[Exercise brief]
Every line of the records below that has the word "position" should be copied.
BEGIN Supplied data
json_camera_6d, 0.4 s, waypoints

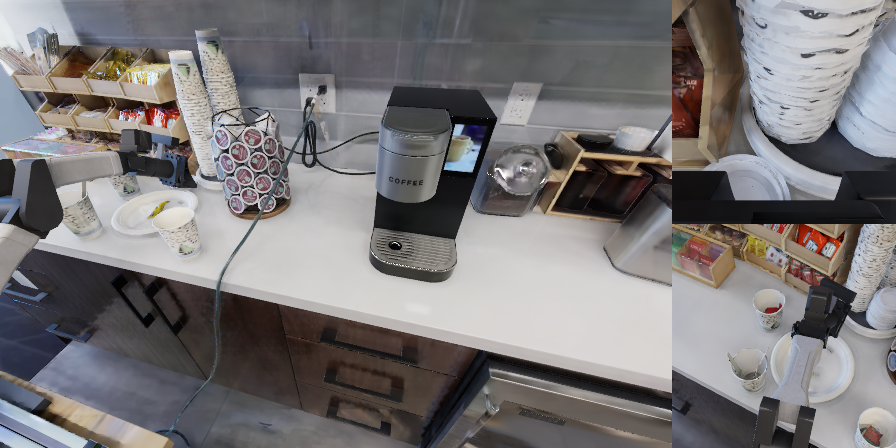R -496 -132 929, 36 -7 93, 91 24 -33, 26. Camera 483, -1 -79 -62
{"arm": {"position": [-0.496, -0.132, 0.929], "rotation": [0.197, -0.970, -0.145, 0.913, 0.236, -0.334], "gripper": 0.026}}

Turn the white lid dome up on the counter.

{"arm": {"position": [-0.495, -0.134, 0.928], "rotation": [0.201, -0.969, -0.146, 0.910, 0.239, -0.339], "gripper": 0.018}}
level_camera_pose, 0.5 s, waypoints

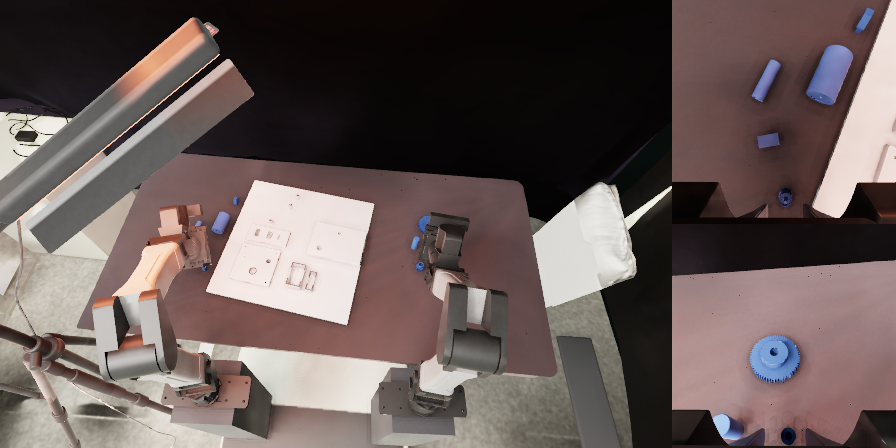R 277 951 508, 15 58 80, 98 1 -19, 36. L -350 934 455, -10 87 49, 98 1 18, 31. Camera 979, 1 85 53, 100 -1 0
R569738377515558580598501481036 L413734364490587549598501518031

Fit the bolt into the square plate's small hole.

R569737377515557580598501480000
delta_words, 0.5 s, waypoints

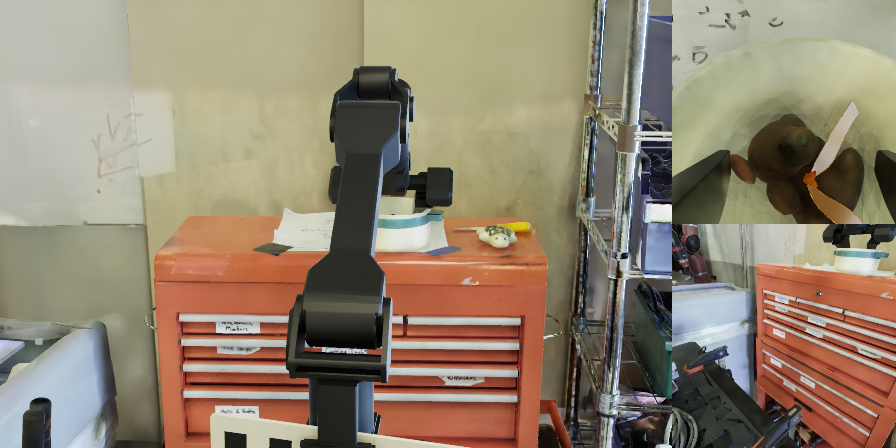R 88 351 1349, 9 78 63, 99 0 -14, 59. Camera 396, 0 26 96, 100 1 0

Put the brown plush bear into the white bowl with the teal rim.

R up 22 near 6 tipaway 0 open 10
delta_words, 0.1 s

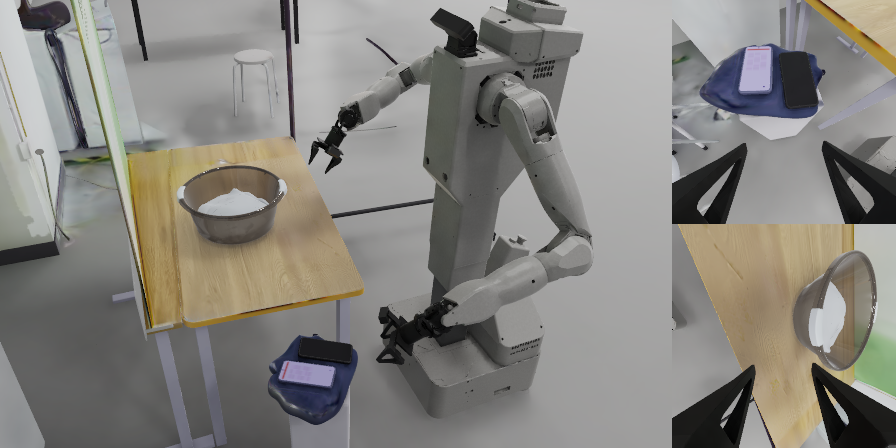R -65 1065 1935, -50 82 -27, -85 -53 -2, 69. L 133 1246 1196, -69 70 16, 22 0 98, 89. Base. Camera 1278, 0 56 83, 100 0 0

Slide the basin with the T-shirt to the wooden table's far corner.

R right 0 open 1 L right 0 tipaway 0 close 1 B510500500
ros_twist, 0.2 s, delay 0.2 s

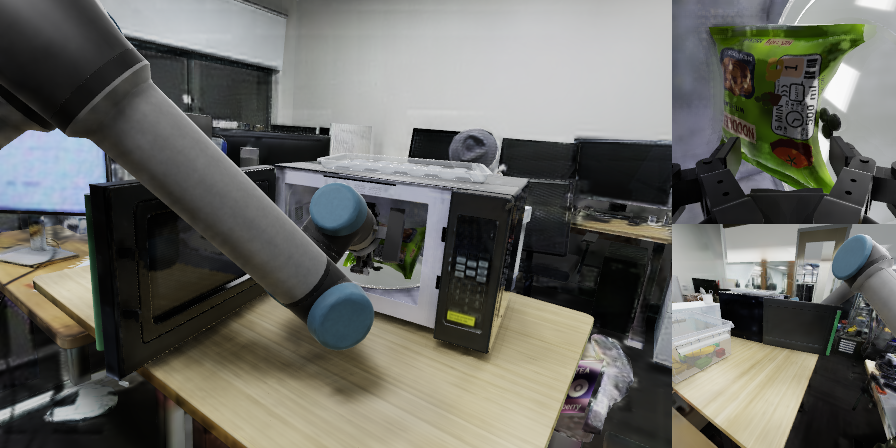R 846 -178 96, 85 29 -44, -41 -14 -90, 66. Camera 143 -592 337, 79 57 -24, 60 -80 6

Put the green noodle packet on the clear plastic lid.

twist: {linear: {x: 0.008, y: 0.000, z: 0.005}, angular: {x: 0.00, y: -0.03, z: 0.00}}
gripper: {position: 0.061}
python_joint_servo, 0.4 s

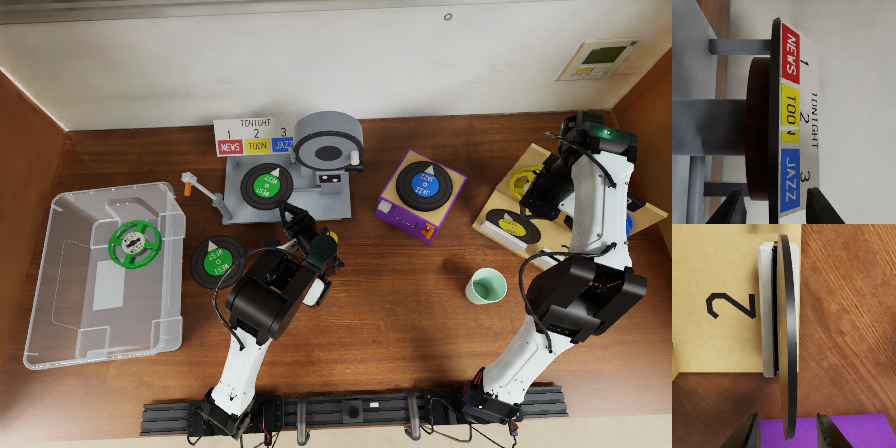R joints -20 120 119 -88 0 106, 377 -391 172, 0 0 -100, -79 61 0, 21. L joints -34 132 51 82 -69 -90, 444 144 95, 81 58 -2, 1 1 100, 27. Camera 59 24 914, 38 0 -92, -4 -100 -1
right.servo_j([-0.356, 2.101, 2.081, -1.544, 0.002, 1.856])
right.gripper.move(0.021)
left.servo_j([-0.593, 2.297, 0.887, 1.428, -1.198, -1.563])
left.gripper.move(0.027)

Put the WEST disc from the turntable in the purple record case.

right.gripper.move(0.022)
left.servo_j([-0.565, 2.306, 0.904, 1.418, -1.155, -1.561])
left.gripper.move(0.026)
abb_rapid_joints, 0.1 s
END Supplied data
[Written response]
{"arm": {"position": [-0.496, -0.132, 0.929], "rotation": [0.197, -0.970, -0.145, 0.913, 0.236, -0.334], "gripper": 0.026}}
{"arm": {"position": [-0.495, -0.134, 0.928], "rotation": [0.201, -0.969, -0.146, 0.910, 0.239, -0.339], "gripper": 0.018}}
gripper: {position: 0.061}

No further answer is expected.